Most common “horror-legends” words (over the years)

When we set out on our quest to unearth the most common words, we first tried our luck with titles, subtitles, and claims. Alas, these snippets were as fleeting as ghostly whispers, and no meaningful words could be found repeating. So, we embarked on a daring journey into the depths of web-scraping using rvest (Wickham 2022b). The treasure we unearthed was worth the eerie expedition. Figure 2 shows the most common words that have echoed in “Facts Check - Horror Legends” over the years. It seems “car” was popular in horror in late 1990s and mid-2000s, while “police” was popular in early 2010s.

Code

# Number of common words to plot
common_n <- 6

stop_words <- 
  bind_rows(tidytext::stop_words,
            tibble(
              word = c("nbsp", "nobr", "dt", 
                       "dd", "font", "color",
                       "story", "legend", "time"),
              lexicon = "CUSTOM"
            ))

tidy_horror <- horror_articles |> 
  select(text, paragraph, title, published) |> 
  unnest_tokens(output = "word", 
                input = text) |> 
  anti_join(stop_words) 

common_words <- tidy_horror |> 
  count(word, sort = TRUE) |> 
  slice_head(n = common_n) |> 
  pull(word)

tidy_horror |>
  filter(word %in% common_words) |>
  mutate(word = snakecase::to_title_case(word)) |> 
  # mutate(word = fct(word, levels = common_words)) |> 
  count(published, word, sort = TRUE) |> 
  ggplot(aes(x = published, y = n, col = word)) +
  geom_smooth(se = FALSE, span = 0.2) +
  gghighlight::gghighlight(
    unhighlighted_params = list(col = "lightgrey")
  ) +
  facet_wrap(~ word, 
             ncol = (common_n %/% 3)) +
  labs(y = "Number of times the word appears in the articles",
       x = NULL) +
  scale_x_date(date_breaks = "3 year",
               date_labels = "%Y") +
  theme_minimal() +
  theme(legend.position = "none",
        panel.grid.minor = element_blank(),
        panel.grid.major.y = element_blank(),
        axis.text.x = element_text(angle = 90),
        plot.title.position = "plot",
        strip.text = element_text(face = "bold"))

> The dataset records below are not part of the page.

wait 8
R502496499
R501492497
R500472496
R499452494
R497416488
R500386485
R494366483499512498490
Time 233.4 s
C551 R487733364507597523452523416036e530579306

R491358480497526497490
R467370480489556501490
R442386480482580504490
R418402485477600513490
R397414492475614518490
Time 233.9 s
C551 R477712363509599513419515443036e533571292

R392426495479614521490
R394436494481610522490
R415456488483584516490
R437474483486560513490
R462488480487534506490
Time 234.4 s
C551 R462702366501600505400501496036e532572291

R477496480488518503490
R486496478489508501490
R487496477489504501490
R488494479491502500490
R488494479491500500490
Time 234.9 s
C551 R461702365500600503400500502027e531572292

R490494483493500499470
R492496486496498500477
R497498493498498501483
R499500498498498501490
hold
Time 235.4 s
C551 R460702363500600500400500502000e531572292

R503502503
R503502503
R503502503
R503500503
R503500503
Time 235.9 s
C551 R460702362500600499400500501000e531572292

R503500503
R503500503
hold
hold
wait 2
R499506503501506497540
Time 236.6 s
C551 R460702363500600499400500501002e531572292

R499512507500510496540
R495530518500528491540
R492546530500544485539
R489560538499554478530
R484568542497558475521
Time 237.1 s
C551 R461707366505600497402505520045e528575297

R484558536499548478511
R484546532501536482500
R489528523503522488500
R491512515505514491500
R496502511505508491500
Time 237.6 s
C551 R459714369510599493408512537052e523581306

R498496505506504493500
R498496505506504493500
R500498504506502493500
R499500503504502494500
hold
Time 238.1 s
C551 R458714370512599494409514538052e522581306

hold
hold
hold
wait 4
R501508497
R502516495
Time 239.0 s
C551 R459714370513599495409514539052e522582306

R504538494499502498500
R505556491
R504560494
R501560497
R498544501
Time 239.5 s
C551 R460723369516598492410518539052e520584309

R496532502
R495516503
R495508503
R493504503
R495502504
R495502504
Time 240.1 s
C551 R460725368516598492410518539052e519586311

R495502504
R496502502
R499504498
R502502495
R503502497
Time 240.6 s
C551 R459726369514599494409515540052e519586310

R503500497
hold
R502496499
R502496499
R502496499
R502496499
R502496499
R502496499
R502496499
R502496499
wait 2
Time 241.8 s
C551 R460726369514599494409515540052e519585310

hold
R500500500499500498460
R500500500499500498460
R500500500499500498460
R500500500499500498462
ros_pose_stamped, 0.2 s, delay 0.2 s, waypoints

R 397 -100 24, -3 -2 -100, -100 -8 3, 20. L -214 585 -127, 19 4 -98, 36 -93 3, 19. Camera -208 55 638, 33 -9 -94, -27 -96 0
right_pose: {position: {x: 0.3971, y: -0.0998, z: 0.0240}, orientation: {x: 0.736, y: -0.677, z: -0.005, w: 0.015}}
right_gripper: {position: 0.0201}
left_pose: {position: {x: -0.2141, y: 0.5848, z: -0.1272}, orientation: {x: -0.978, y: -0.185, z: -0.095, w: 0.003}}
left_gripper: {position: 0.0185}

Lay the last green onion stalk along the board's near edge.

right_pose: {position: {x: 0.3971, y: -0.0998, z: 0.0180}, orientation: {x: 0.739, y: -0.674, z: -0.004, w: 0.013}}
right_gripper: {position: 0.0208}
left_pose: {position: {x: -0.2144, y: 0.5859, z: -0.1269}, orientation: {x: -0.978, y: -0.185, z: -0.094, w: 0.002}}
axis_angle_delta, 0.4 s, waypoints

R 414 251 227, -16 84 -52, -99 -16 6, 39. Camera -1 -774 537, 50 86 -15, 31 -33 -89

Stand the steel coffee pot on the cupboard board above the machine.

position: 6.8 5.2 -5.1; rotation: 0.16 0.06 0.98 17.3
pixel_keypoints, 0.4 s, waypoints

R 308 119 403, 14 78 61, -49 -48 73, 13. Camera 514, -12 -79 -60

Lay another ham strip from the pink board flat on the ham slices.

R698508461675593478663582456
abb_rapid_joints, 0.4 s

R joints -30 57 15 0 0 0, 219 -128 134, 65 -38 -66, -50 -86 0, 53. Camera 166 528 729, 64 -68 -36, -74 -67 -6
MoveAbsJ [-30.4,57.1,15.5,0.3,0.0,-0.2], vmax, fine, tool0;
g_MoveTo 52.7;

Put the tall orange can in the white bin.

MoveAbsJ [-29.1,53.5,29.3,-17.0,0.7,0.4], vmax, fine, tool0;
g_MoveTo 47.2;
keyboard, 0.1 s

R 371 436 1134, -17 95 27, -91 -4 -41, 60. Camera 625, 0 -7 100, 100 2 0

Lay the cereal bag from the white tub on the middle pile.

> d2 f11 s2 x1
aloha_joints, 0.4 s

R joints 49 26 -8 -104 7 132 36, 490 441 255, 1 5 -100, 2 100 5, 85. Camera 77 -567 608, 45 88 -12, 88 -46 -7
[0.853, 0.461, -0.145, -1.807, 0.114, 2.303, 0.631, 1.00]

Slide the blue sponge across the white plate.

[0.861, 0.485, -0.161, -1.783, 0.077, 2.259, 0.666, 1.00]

Figure 2: The most common words in snopes.com articles over time

Now, lets cast our gaze upon two word clouds, one representing the older articles (before 2010) and the other the newer articles (after 2010). The common words emerge like familiar apparitions, reminding us that some things in the world of horror legends never change. But, don’t be too quick to dismiss the surface-level spookiness. To plunge even deeper into the crypt of understanding, we shall wield the powerful technique of natural language processing, tf-idf to uncover the truly important words lurking in the shadows. Read on for the thrilling revelations that lie ahead! 🔍

Code

library(ggwordcloud)

tidy_horror |>
  mutate(period = if_else(published < as_date("2010-01-01"),
                          "Old Posts on snopes.com (pre-2010)",
                          "Newer posts on snopes.com (post-2010)")) |> 
  count(period, word, sort = TRUE) |> 
  group_by(period) |> 
  mutate(prop_word = n/sum(n)) |> 
  slice_max(order_by = prop_word, n = 100) |> 
  
  ggplot(aes(label = word,
             size = prop_word)) +
  geom_text_wordcloud() +
  facet_wrap(~ period) +
  theme_minimal() +
  theme(strip.text = element_text(face = "bold"))

Important Words for different authors (`tf-idf`)

Enter the realm of tf-idf, a magical incantation from the realm of information retrieval, where we unveil the importance of words within articles. In this eerie exploration, our main focus falls upon Barbara Mikkelson and David Mikkelson. As for the rest of the authors, they’ve contributed only sparsely, so we merge their meager contributions into a collective cauldron.

Some interesting revelations emerge in Figure 4 . David’s articles were dominated by words “smarties,” “Houdini,” “hotel,” “perfume,” and “meat” as if weaving a curious web of mystery. Meanwhile, Barbara’s writings whispered of “Darwin,” “webkinz,” “purse,” and “kidney,” painting a vivid tapestry of subjects that have danced through her tales.

Code

imp_auths <- c("Barbara Mikkelson", "David Mikkelson", "Snopes Staff")

horror_articles |> 
  mutate(
    author = fct(author),
    author = fct_lump_n(author, n = 2)
  ) |> 
  unnest_tokens(output = "word", 
                input = text) |> 
  anti_join(stop_words) |> 
  count(author, word) |> 
  bind_tf_idf(term = word,
              document = author,
              n = n) |> 
  group_by(author) |>
  slice_max(order_by = tf_idf, n = 20) |> 
  mutate(tf_idf = tf_idf / sum(tf_idf)) |> 
  ggplot(aes(size = tf_idf,
             label = word)) +
  geom_text_wordcloud() +
  facet_wrap(~ author) +
  theme_minimal() +
  theme(strip.text = element_text(face = "bold"))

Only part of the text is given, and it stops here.